A credit limit and available credit are not the same. If a borrower has a credit card with a credit limit of $ 1,000 and the cardholder spends $ 600, they have an additional $ 400 to spend. If the borrower makes a payment of $ 40 and incurs finance charges of $ 6, their balance drops to $ 566 and they now have $ 434 of available credit.

Can lenders change credit limits?

In most cases, lenders reserve the right to change credit limits. If a borrower pays their bills on time each month and doesn’t use up their credit card or line of credit, a lender can increase their line of credit. This has a number of benefits, including increasing the borrower’s overall credit rating and accessing more and cheaper credit.

On the other hand, if the borrower does not repay or if there are other signs of risk, the lender may choose to reduce the credit limit. A reduction in the borrower’s credit limit increases the balance / limit ratio. If the borrower uses a large portion of his credit, it becomes a higher risk for current and future lenders.

Credit limits and credit scores

A person’s credit report shows the credit vehicles they use as well as each account’s credit limit, high balances, and current balances. High credit limits and multiple lines of credit hurt a person’s overall credit rating.

Potential new lenders can see that the applicant has access to a large amount of open credit. This is a red flag for a lender simply because the borrower may choose to maximize their lines of credit and credit cards, extend their debts too much, and become unable to repay them. Since high credit limits have this potential effect on credit scores, some borrowers sometimes ask creditors to lower their credit limits.

Advisor overview

Derek Notman, CFP®, ChFC, CLU
Intrepid Wealth Partners, LLC, Madison, WI

When applying for credit, consider the following checklist to be the best prepared:

  • Make sure the lender knows why you need the money. Why are you asking for credit? Having a clear reason will make them more comfortable.
  • Have a personal financial statement already completed. The bank will ask you, so be prepared.
  • Have your income tax returns for the past two or three years – the bank will ask you for that as well.
  • Be prepared to use one of your assets as collateral to secure some or all of the credit. It could be real estate, life insurance with cash value, or a business asset. Don’t give it away right away, but use it as a bargaining chip.
  • Don’t be afraid to try to negotiate the interest rate on the credit.
  • Being prepared will show a lender that you are organized, serious, and hopefully make them feel like a low risk borrower.

What is a credit limit?

A credit limit is the amount of unsecured or secured credit that a lender will extend to a borrower through a revolving loan vehicle such as a credit card, personal line of credit, or home equity line of credit. . Lenders grant credit limits based on several factors, including the borrower’s credit rating, other types of credit they have, income, and on-time payment history.

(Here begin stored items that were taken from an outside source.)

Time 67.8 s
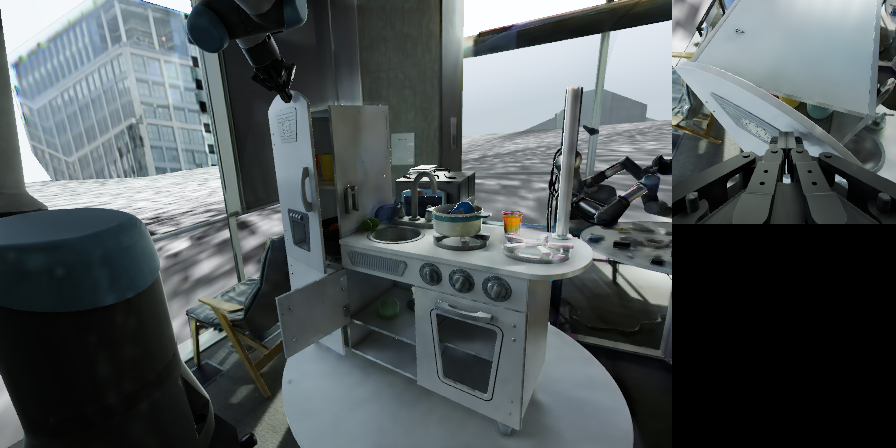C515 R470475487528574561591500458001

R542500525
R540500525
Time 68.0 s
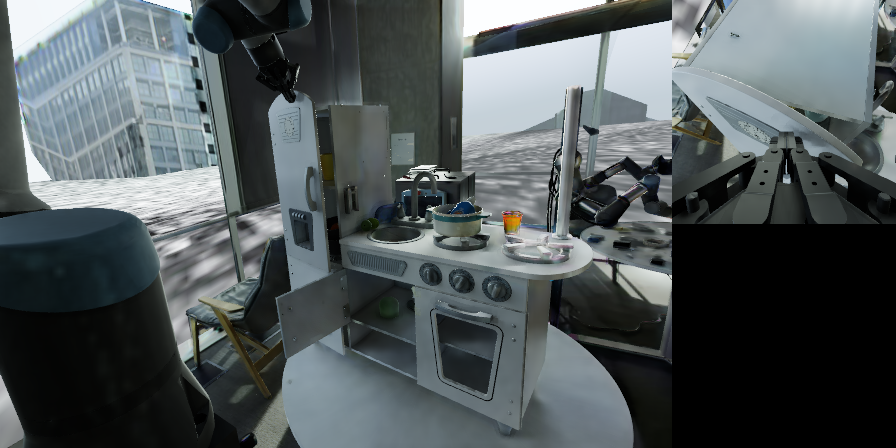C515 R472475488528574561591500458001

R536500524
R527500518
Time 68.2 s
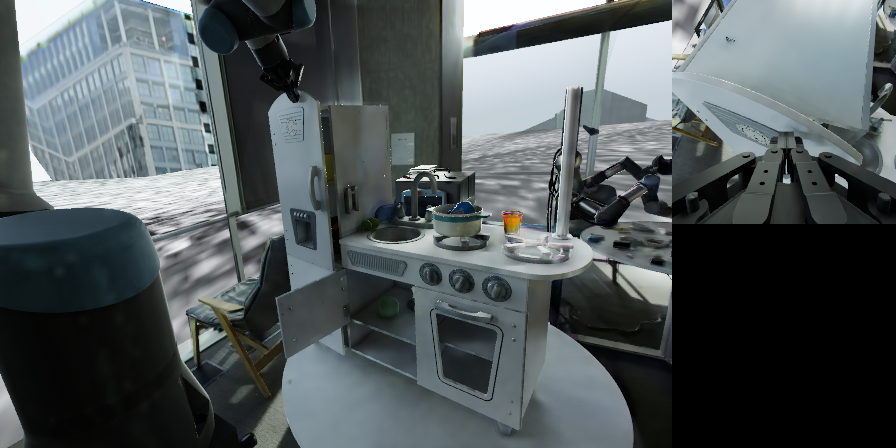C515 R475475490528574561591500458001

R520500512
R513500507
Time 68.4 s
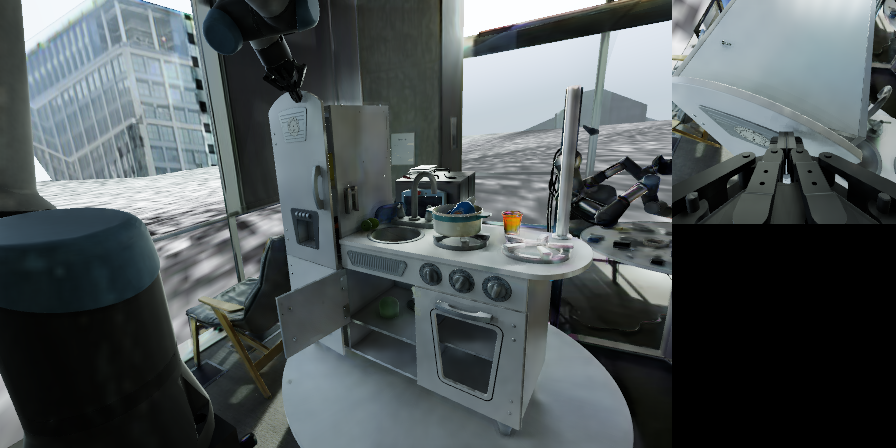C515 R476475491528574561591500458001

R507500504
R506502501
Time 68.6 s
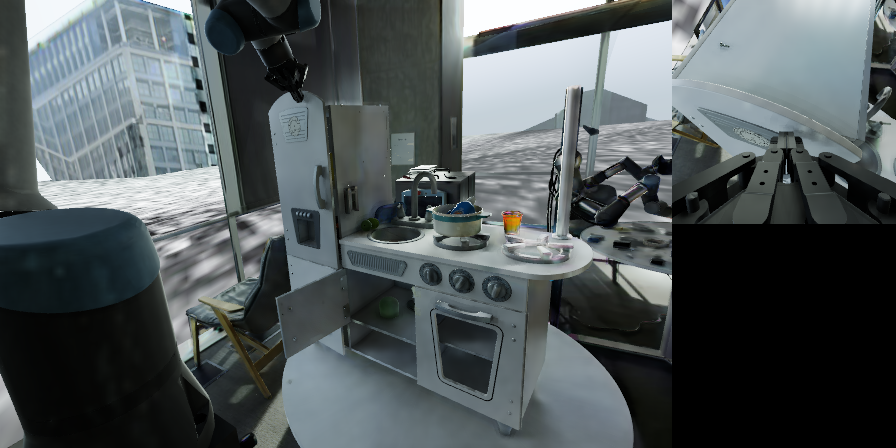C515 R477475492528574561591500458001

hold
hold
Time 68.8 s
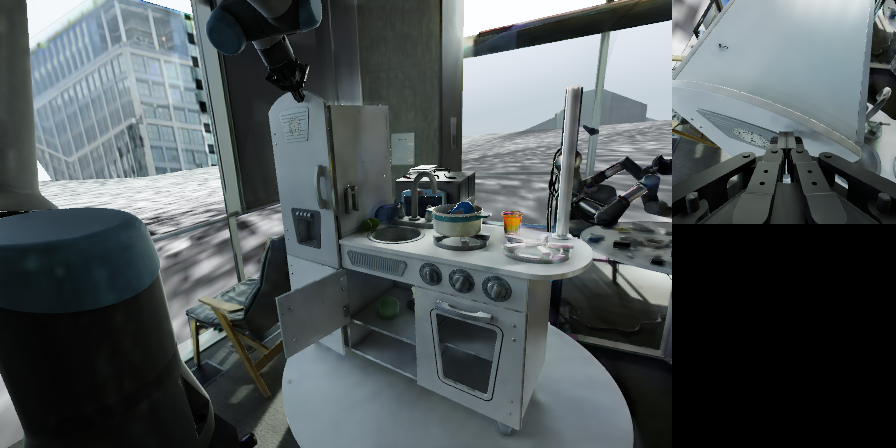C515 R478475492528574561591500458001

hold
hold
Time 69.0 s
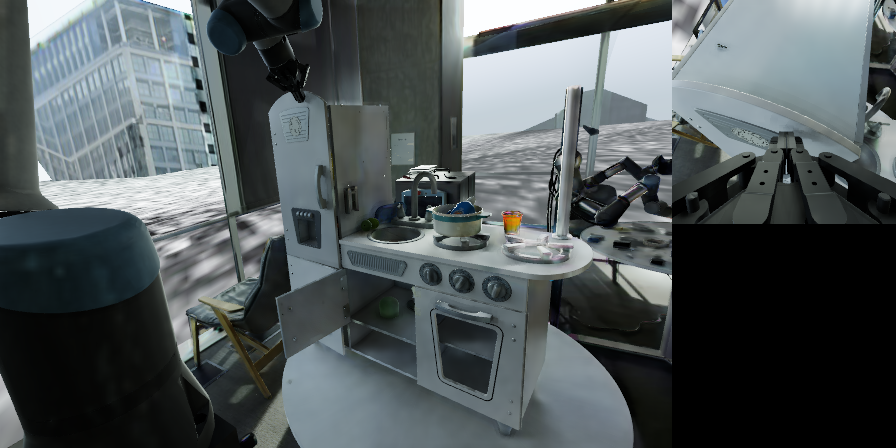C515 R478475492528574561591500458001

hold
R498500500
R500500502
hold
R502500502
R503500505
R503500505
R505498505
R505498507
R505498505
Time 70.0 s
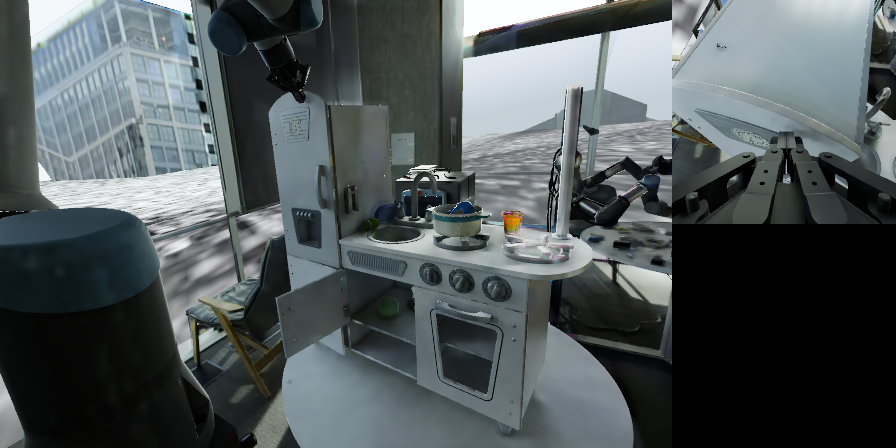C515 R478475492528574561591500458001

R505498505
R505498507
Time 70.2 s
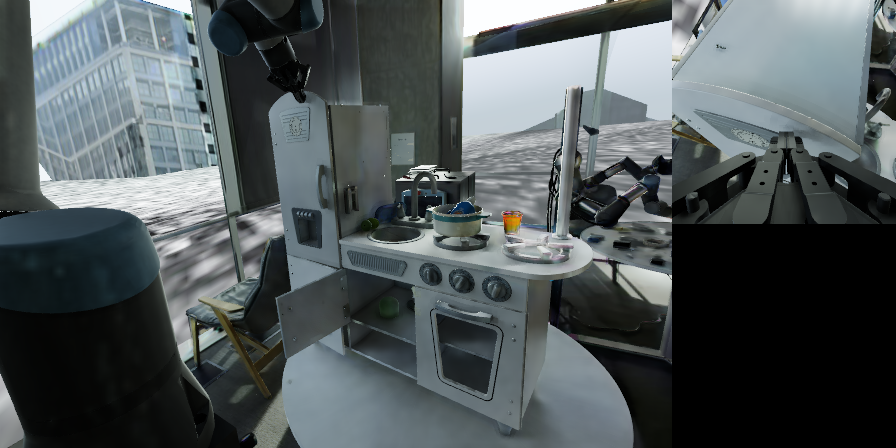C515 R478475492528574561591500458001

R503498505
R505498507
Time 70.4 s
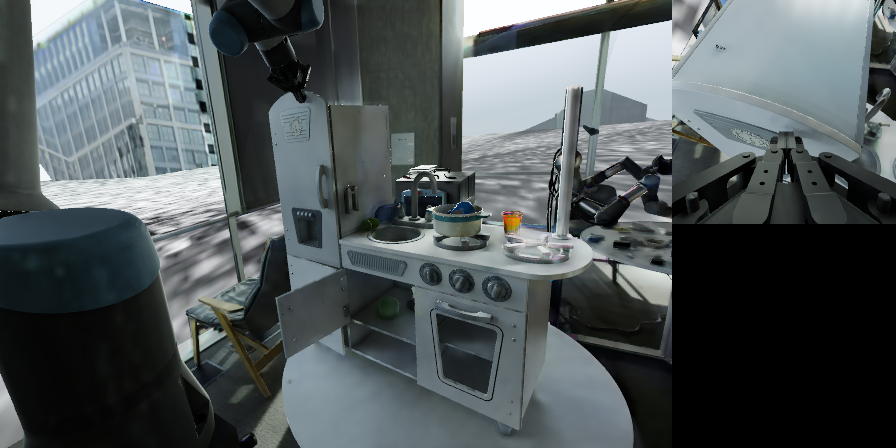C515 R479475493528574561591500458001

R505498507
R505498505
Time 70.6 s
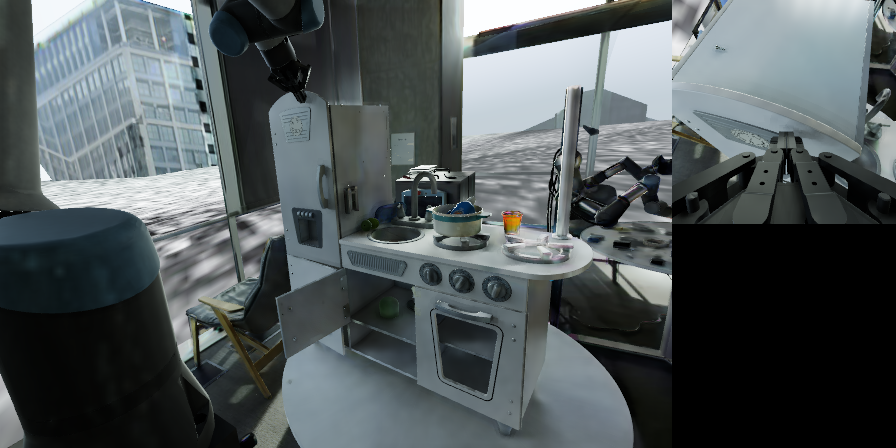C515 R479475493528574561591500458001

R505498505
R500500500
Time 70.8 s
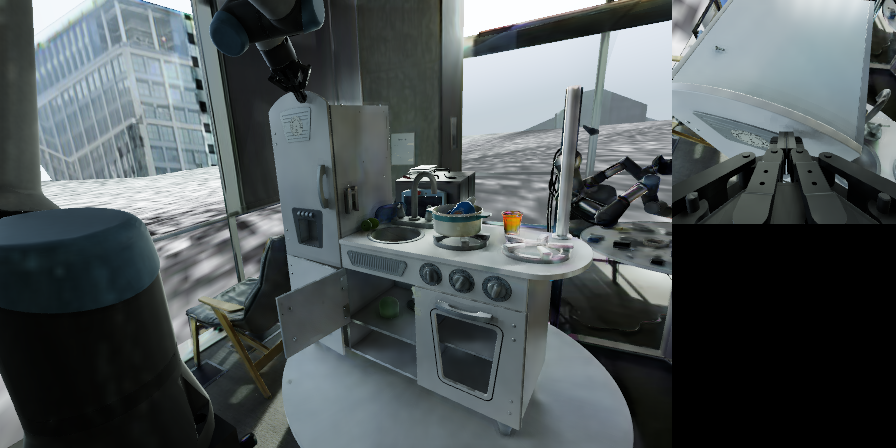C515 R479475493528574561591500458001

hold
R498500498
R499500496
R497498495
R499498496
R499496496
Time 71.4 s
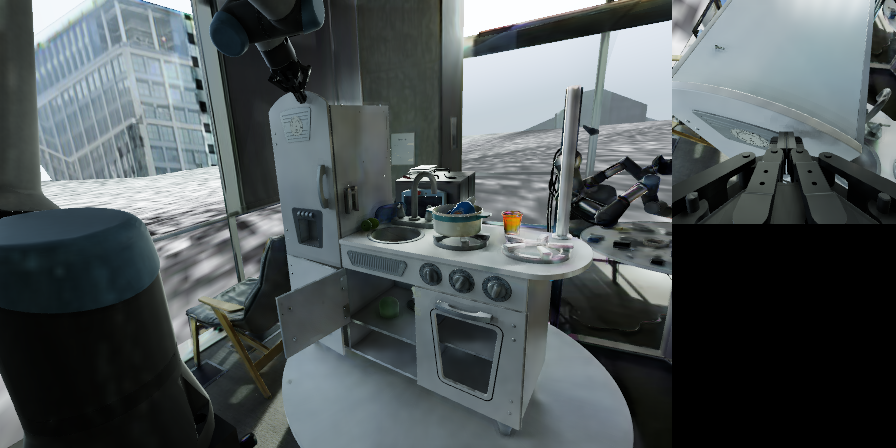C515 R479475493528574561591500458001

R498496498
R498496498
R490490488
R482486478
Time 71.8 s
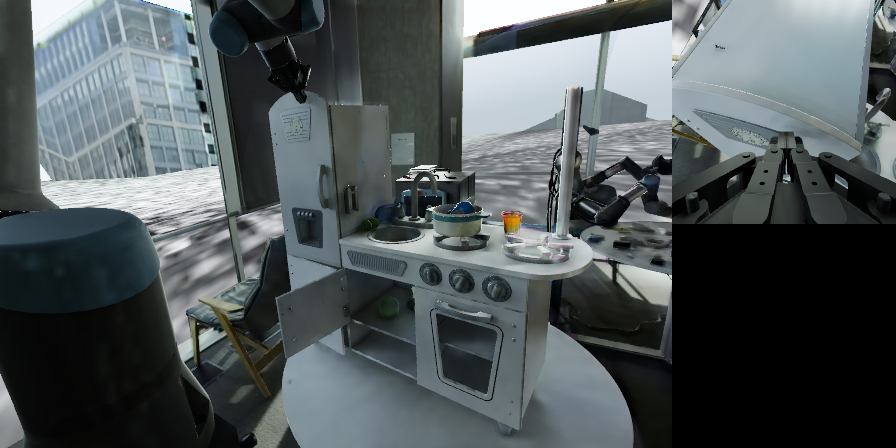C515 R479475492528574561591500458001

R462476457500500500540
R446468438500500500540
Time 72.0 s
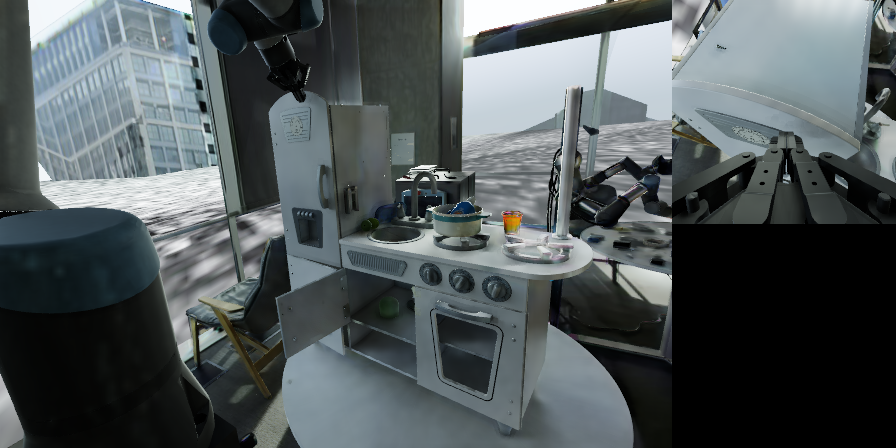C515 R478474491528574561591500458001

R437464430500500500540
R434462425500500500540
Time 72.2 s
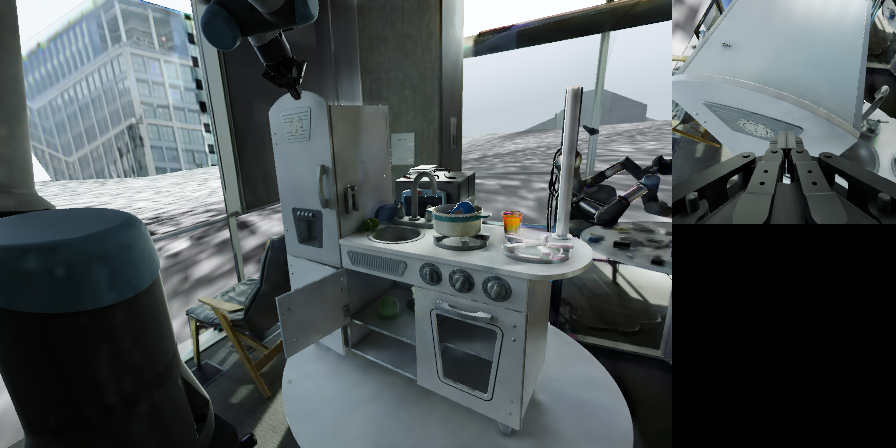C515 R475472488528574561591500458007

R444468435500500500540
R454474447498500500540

What is the available credit?

Available credit is simply the unused portion of a borrower’s credit limit at any given time. So if someone has a total credit limit of $ 10,000 on their credit card or personal line of credit, and they have already used $ 5,000, they will have the remaining $ 5,000 of available credit to which they will. could access. Available credit may fluctuate throughout the billing cycle based on account usage. The opposite of available credit is the credit utilization level – which tracks the percentage of the line of credit that is in use at any given time.

What is a credit score?

A credit score is a calculated value that serves as an indicator of a borrower’s creditworthiness or ability and the likelihood that they will repay their debts on time in accordance with the terms of the loan agreement. Credit scores are generated by credit reporting agencies such as Experian, Equifax, or TransUnion and use formulas that assign weights and values ​​to factors such as payment history, amounts owed, duration credit history and use of credit. Credit scores are not the same as credit reports, the latter are simply records of the types and status of credit accounts that are reported to credit bureaus by lenders.